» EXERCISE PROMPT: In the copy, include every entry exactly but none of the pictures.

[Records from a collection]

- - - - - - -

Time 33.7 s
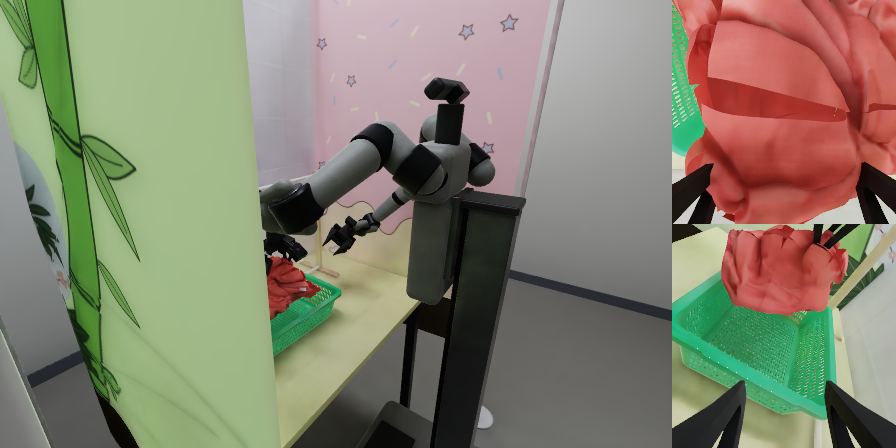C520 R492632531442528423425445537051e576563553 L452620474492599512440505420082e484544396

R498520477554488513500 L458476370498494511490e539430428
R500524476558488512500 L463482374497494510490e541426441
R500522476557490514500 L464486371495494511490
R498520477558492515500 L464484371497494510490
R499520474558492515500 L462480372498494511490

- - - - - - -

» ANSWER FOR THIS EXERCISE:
Time 33.7 s
C520 R492632531442528423425445537051e576563553 L452620474492599512440505420082e484544396

R498520477554488513500 L458476370498494511490e539430428
R500524476558488512500 L463482374497494510490e541426441
R500522476557490514500 L464486371495494511490
R498520477558492515500 L464484371497494510490
R499520474558492515500 L462480372498494511490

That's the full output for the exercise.